Отказывался даже думать об этом.
— Все в порядке, — сказал Кеслер, положив руку на плечо Кифа. — Ты отлично справляешься. Мы собираемся помочь тебе пройти через это.
Но это было неправдой.
Этого не могло быть.
Не с рукой Кеслера, вызывающей то же самое ощущение пустоты, что и хватка Рекса.
Теперь Киф знал, что это такое.
Должно быть, это был способ его тела сказать ему сдаться.
Перестать драться.
Сдаться своей новой ужасной реальности.
— Эй, не сдавайся, — сказал ему Кеслер, как будто знал, о чем думает Киф. Он прижал холодный флакон к губам Кифа. — У нас есть еще две попытки.
Киф так сильно тряхнул головой, что пролил, по меньшей мере, половину лекарства.
— Давай, Киф, — сказал ему Элвин. — Я знаю, это тяжело, но мы многому учимся.
Смех сорвался с губ Кифа, и он был таким же горьким, как эликсир, который он проглотил, который горел, как магма, заставляя его глаза слезиться, когда обжигал горло.
Но вся эта кипящая боль, по крайней мере, опалила формирующееся слово, превратив его в пепел и пыль.
— Ну… это уже кое-что, — сказал Кеслер, когда Киф откинулся на спинку стула. — Хотя, возможно, не идеальное решение. Последний эликсир… пока что. А этот должен быть помягче.

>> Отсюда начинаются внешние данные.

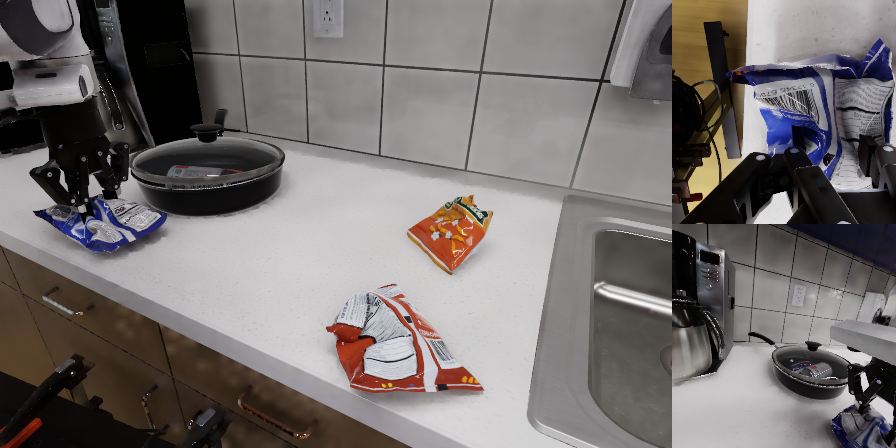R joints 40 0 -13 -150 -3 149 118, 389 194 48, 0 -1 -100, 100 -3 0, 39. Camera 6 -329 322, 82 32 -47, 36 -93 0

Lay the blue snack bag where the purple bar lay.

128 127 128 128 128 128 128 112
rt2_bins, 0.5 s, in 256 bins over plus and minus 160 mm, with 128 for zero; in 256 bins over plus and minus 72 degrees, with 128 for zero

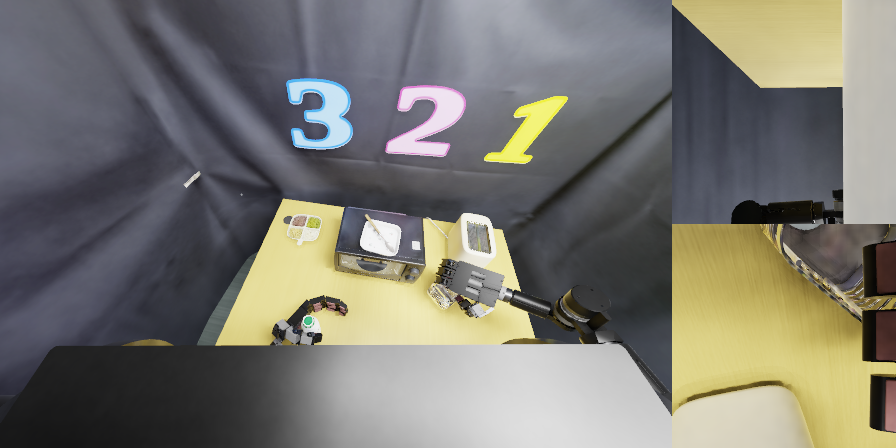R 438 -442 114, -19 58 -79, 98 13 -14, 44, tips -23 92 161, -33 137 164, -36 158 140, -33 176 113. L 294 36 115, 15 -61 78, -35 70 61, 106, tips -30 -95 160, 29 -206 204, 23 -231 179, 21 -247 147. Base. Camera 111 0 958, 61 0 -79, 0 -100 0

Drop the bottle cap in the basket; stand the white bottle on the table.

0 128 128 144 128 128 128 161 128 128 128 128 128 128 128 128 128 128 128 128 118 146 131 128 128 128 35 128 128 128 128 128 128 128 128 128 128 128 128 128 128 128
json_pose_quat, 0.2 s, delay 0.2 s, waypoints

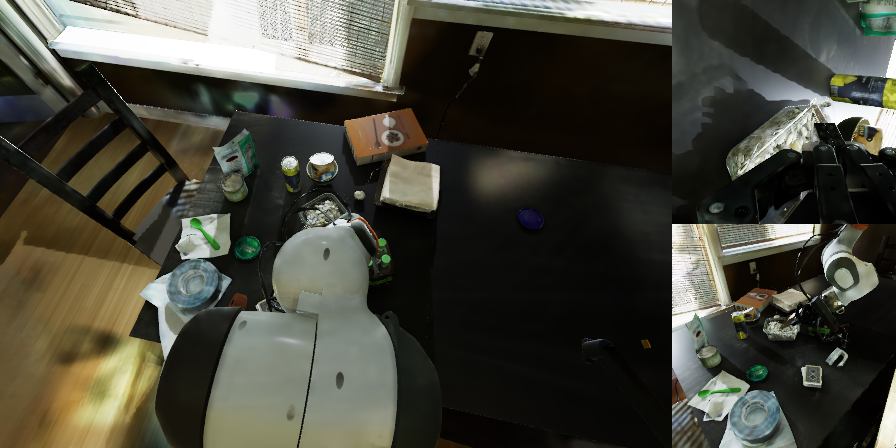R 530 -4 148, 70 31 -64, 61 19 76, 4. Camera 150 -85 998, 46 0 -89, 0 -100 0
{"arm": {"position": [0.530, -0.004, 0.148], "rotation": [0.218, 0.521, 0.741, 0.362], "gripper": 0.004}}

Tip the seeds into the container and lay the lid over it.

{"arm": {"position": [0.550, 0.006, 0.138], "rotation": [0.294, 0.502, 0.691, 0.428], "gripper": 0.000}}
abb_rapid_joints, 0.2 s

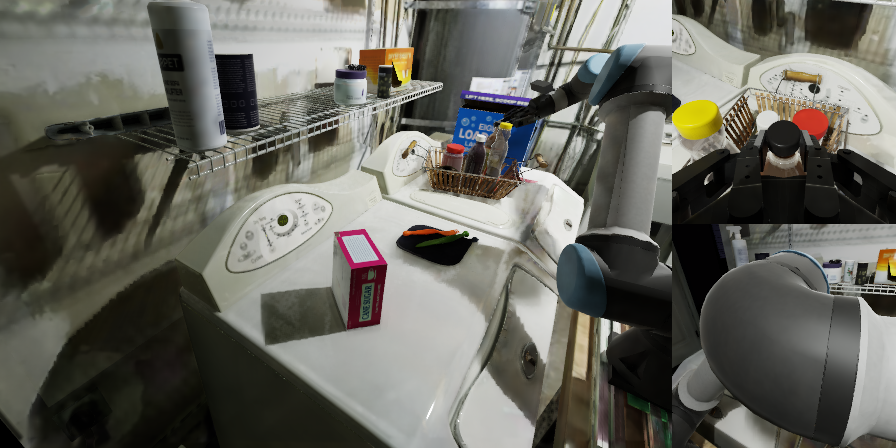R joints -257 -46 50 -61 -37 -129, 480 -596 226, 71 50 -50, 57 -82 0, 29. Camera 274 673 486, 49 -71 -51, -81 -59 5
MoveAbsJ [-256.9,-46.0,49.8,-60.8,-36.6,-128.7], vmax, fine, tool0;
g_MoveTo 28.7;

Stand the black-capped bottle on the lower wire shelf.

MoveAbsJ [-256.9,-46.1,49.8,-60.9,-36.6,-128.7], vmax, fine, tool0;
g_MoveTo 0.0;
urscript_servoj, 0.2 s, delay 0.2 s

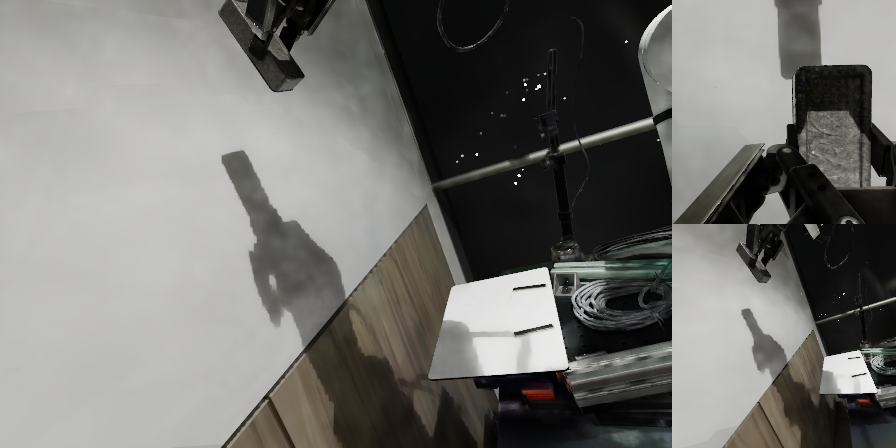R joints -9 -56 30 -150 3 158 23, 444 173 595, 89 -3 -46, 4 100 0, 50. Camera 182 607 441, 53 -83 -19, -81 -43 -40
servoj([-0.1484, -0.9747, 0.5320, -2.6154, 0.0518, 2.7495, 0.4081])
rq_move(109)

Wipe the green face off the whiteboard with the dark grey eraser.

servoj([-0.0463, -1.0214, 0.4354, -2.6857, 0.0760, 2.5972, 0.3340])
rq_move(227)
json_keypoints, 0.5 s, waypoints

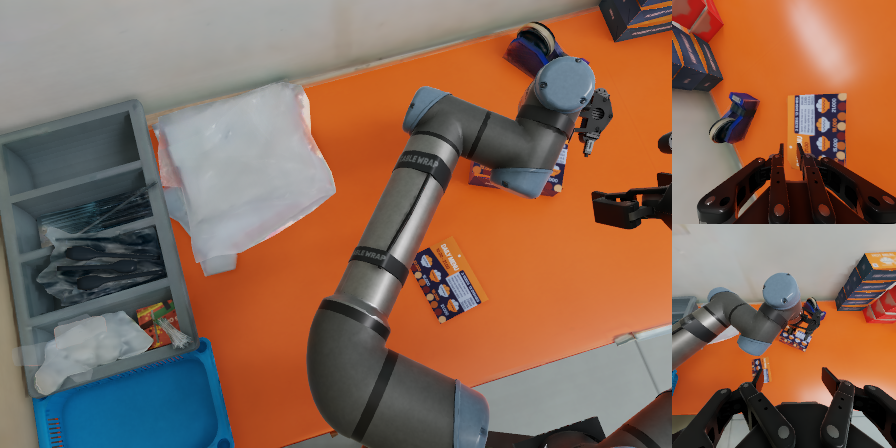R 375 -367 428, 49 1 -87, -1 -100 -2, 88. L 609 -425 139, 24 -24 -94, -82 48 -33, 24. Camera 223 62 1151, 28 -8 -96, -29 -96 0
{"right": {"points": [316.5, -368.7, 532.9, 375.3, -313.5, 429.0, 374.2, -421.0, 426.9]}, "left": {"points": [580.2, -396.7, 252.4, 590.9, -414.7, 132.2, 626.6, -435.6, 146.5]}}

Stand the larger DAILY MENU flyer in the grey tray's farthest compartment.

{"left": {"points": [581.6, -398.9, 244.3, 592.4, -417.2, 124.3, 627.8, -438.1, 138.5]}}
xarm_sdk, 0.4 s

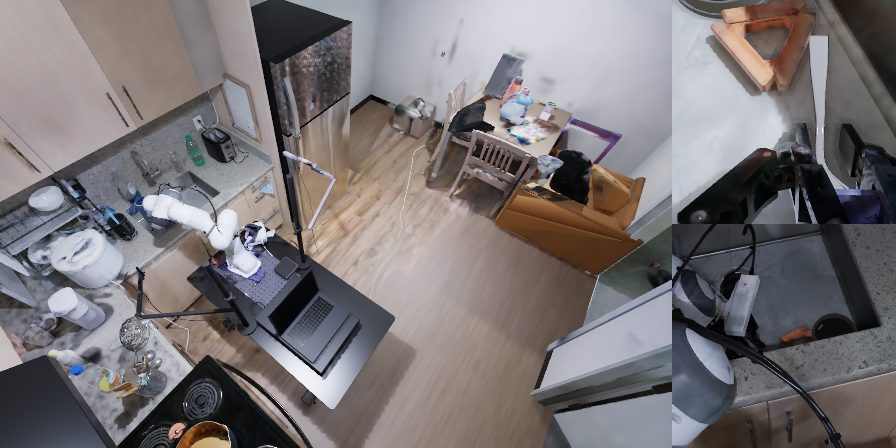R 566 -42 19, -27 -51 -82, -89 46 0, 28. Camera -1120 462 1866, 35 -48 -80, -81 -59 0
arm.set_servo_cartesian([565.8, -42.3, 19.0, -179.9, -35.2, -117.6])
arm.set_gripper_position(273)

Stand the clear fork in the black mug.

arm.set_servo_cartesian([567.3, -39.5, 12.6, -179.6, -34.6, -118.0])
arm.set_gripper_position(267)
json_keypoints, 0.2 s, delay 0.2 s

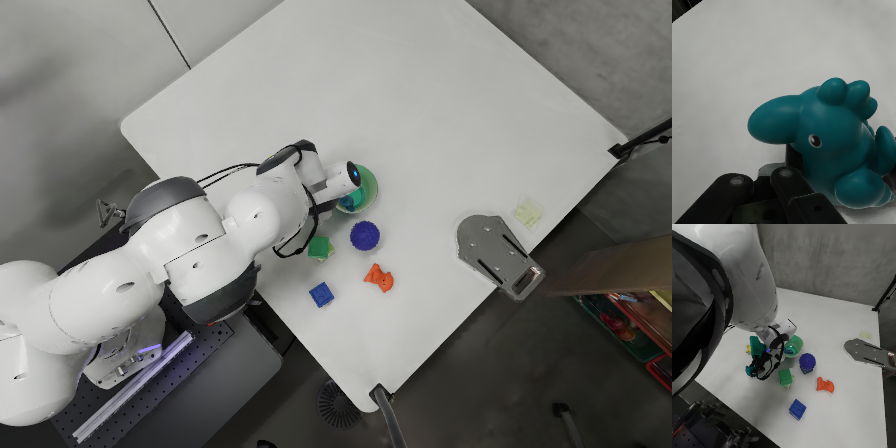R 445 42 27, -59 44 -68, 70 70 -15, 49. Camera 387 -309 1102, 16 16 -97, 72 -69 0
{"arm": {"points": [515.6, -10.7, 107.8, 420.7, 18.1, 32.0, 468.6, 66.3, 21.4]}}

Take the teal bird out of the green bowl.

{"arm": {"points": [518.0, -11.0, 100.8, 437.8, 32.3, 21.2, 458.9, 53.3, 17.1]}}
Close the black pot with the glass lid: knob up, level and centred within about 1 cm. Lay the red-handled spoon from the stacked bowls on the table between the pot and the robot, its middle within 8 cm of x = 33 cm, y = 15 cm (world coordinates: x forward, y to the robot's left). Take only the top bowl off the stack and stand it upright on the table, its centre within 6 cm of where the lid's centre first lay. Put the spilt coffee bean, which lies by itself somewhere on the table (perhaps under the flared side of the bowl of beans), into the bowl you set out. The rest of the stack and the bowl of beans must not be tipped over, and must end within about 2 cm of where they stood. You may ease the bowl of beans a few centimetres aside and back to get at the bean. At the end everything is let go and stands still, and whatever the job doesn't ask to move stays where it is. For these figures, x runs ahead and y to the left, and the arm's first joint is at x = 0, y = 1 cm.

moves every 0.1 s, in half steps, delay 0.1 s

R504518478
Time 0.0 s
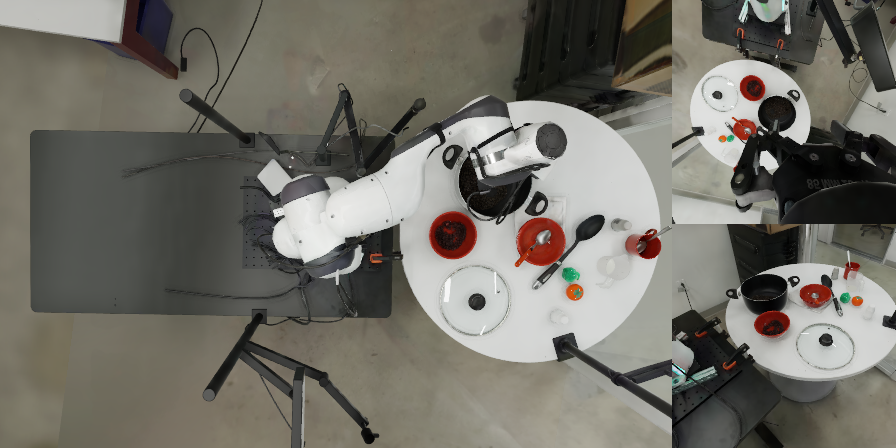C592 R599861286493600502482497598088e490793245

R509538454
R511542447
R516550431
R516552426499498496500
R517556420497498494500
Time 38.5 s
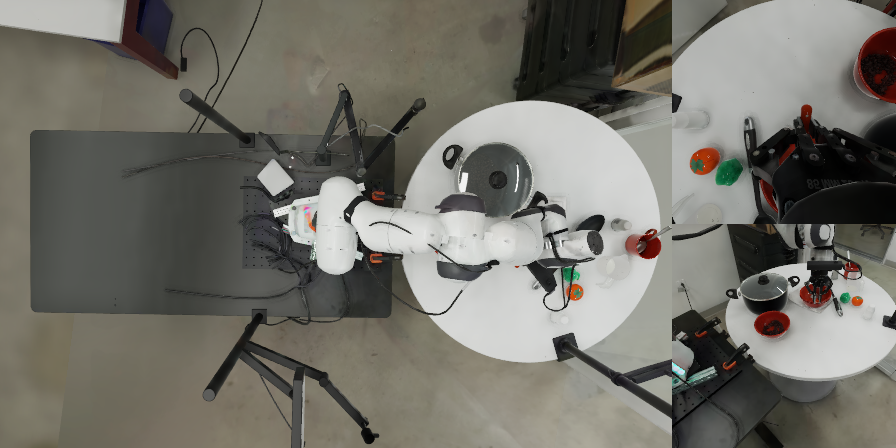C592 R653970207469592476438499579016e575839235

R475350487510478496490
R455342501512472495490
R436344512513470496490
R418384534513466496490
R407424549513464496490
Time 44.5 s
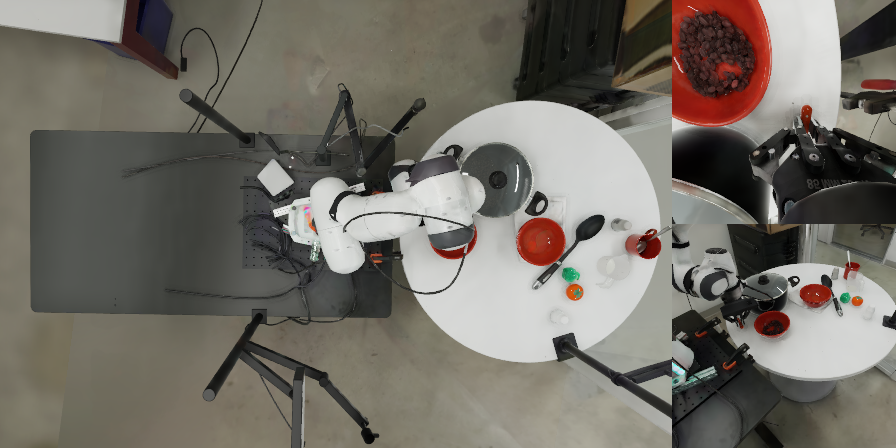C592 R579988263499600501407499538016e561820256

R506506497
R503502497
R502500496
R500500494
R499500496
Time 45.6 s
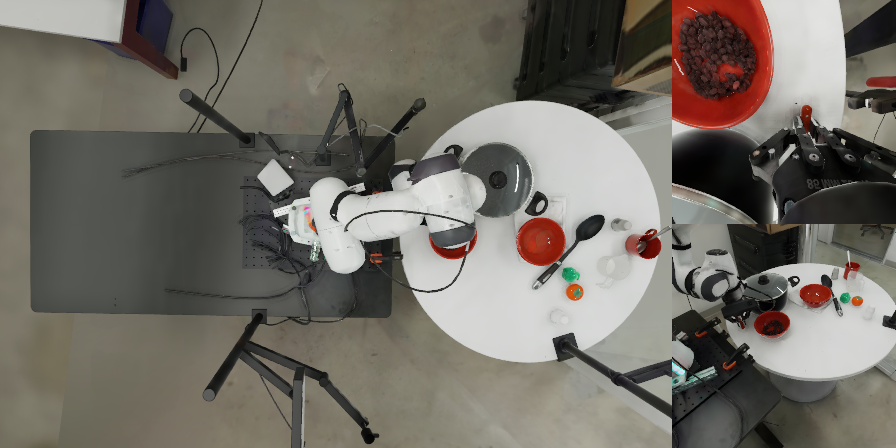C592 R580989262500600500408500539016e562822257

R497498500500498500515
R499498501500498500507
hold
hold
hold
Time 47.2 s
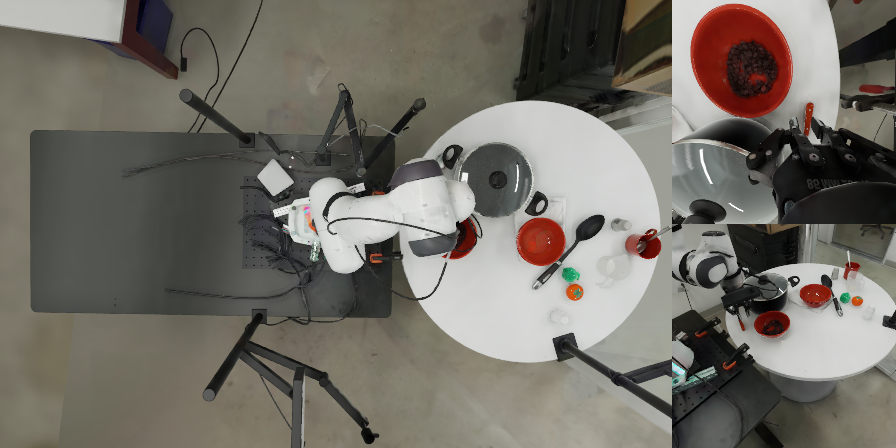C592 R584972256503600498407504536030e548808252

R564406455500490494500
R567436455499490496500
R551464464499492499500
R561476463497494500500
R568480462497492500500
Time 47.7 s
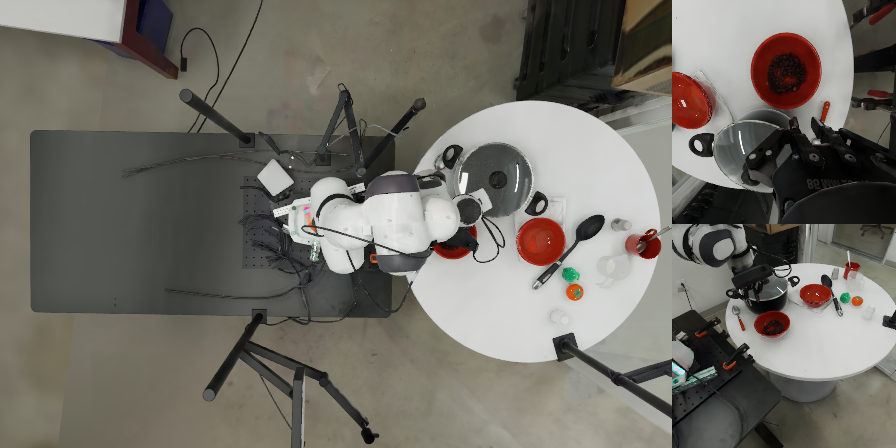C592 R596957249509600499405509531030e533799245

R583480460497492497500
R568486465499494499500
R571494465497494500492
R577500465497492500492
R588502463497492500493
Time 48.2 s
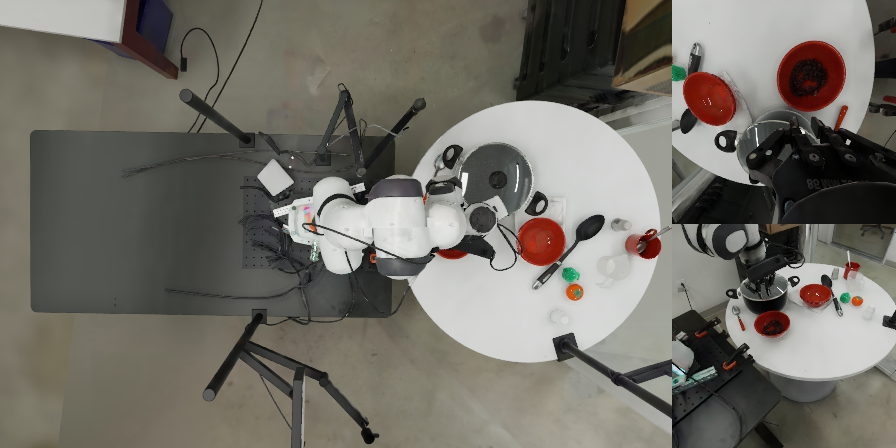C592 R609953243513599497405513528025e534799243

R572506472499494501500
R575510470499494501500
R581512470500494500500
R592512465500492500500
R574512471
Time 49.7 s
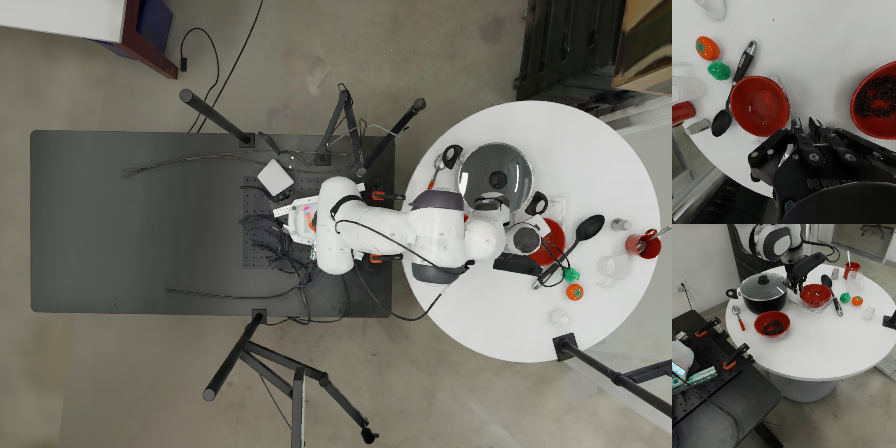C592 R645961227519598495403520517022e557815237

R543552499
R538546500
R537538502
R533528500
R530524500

Киф не заслуживал мягкости.
Но он определенно жаждал этого.
Поэтому он выпил все до капли, вздыхая, когда его тело стало очень, очень тяжелым.
Веки его опустились, конечности безвольно повисли, дыхание сбилось, успокоилось и еще больше замедлилось.
Ему казалось, что он падает… и темнота подхватила его.
Успокаивающая черная лужа, которая поглотила его целиком, пока ничего не осталось.
Теперь он был в безопасности.
Все были в безопасности.
И мир был блаженно тих.
Как и его усталый мозг, который медленно отключался.